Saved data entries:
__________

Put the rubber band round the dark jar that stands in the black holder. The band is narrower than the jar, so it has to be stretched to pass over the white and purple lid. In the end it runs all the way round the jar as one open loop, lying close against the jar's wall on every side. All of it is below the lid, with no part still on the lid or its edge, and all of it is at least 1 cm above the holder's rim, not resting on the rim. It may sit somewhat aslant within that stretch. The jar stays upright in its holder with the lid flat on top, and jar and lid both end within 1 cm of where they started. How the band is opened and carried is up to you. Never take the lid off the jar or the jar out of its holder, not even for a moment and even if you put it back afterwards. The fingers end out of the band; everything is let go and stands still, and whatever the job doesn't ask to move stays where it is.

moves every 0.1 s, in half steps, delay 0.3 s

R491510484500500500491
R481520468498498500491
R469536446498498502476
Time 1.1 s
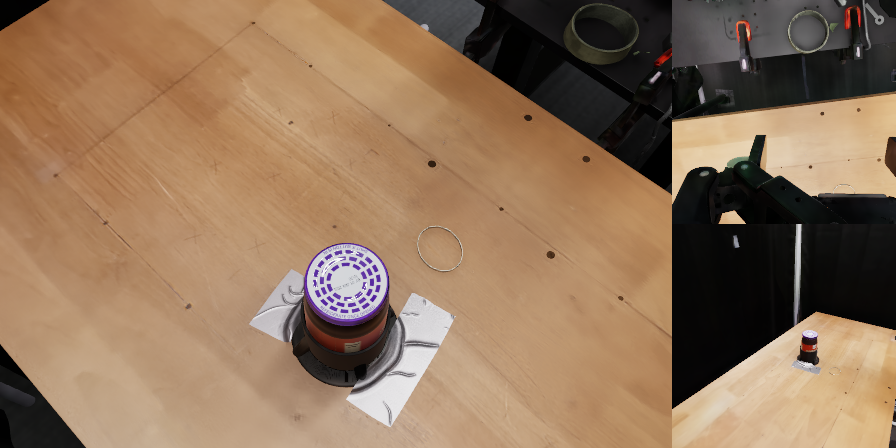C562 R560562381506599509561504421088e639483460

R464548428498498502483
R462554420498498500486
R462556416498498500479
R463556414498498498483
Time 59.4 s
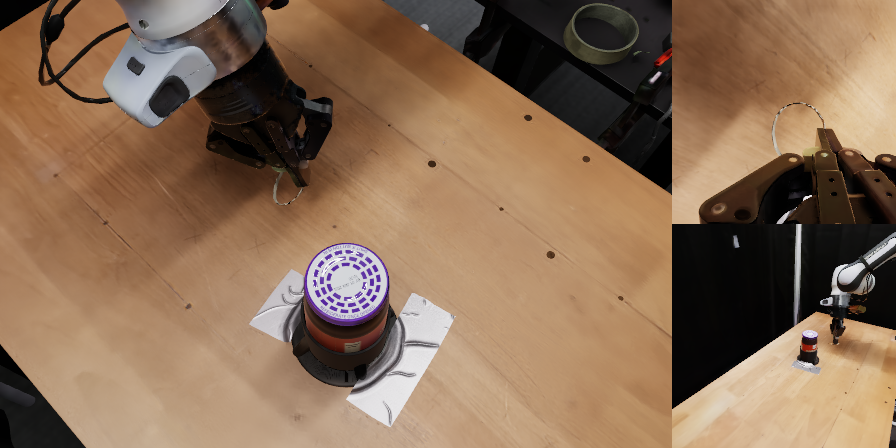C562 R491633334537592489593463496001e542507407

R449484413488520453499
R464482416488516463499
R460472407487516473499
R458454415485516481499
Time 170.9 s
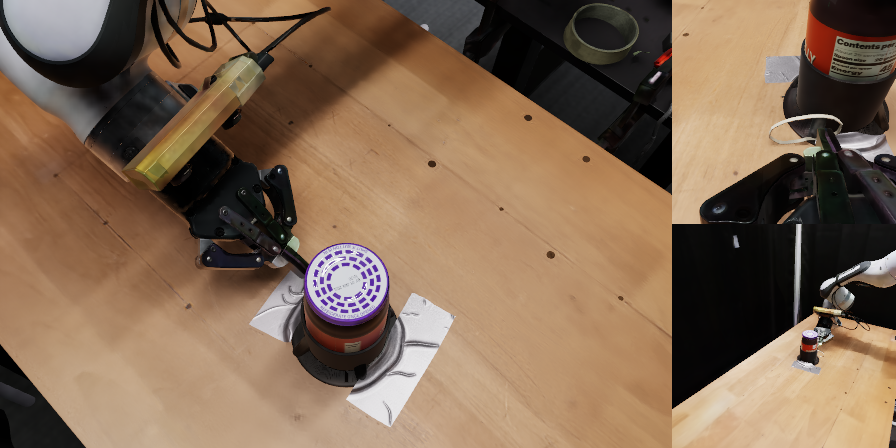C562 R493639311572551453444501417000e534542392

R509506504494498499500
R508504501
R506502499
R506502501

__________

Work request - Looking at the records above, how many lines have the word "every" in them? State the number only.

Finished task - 2